A África do Sul pós-apartheid tem-se mantido como apoiante firme da causa palestiniana no continente nas últimas quatro décadas. Nelson Mandela comparou a luta dos palestinianos e a ocupação israelita com a dos negros sul-africanos contra o domínio branco e afirmou como "incompleta" a liberdade dos sul-africanos "sem a liberdade dos palestinianos". O Congresso Nacional Africano mantém-se fiel a este mantra e foi através do partido no poder que Pretória considerou "a nova conflagração" como "consequência da continuação da ocupação ilegal e da colonização da Palestina".
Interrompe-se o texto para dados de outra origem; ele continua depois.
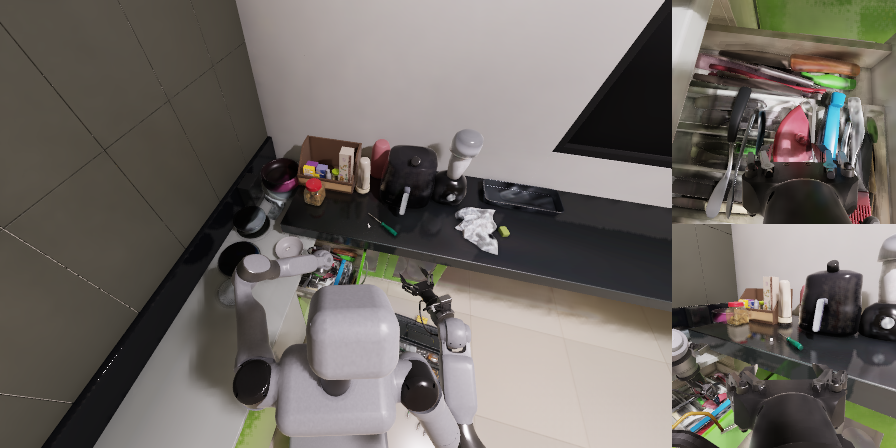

Os governos africanos herdeiros dos movimentos de libertação africanos, na sua generalidade, mas em particular os 16 estados-membros da Comunidade de Desenvolvimento da África Austral (SADC, na sigla em inglês, de que fazem parte Angola e Moçambique), afinam pelo diapasão tocado por Mandela relativamente à questão palestiniana.
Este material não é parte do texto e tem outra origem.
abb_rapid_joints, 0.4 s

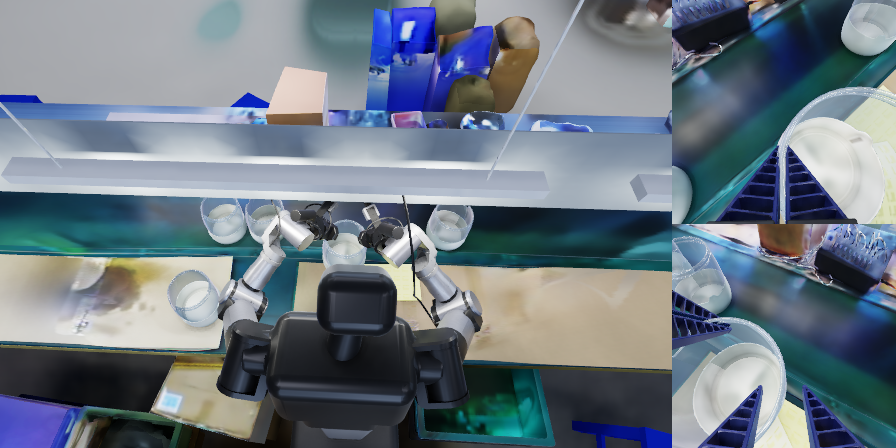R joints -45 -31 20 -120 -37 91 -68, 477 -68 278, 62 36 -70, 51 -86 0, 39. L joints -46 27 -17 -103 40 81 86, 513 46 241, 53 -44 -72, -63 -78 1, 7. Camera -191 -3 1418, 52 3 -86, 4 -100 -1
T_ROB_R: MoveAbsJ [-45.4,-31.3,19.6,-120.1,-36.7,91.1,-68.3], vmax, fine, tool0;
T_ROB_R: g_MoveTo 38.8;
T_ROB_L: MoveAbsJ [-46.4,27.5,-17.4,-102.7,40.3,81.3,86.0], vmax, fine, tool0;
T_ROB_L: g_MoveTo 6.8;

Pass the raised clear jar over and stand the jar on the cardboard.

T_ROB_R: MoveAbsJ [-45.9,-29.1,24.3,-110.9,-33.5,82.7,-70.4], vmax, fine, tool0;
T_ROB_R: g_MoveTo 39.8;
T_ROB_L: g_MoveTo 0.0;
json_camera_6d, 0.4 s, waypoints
Entre estes, os membros lusófonos da SADC "estão a tentar equilibrar os seus interesses económicos e estratégicos, pondo de lado o conflito israelo-árabe, e estão muito enredados em tentar ser neutros e não parecer demasiado próximos de um lado em detrimento do outro", considerou David O. Monda, professor de ciências políticas na City University em Nova Iorque.
"Mas penso que o sentimento mais alargado em Maputo e em Luanda será de simpatia pelos palestinianos, simplesmente devido à relação historicamente próxima entre estas administrações e o movimento de libertação palestiniano", acrescentou o investigador queniano.
Maputo não tomou posição até agora sobre o ataque do Hamas e a contraofensiva israelita em Gaza, mas Luanda não teve como "escolher o silêncio", na expressão de Monda, até porque foi provocada pelo embaixador israelita em Luanda, que lamentou a não-condenação expressa do ataque do Hamas na posição assumida pela SADC no passado dia 10, assinada pelo Presidente João Lourenço, na qualidade de líder em exercício da organização.
O chefe da diplomacia angolana, Téte António, chamou o embaixador israelita ao Ministério, acabando por dizer a Shimon Solomon que, não apenas Luanda "condena todo e qualquer tipo de ato violento que venha a perigar a paz e estabilidade da região", como a "solução para o conflito passa, necessariamente, pelo cumprimento das resoluções das Nações Unidas sobre a existência de dois Estados coabitando pacificamente".
No seu discurso sobre o estado da nação, segunda-feira, João Lourenço, embora tenha considerado que Israel tem direito a defender-se e proteger a vida dos seus cidadãos, frisou "que esse mesmo direito tem igualmente o povo palestino, que vive há décadas uma situação de contínua ocupação e anexação de partes do seu território, situação inaceitável em pleno século XXI".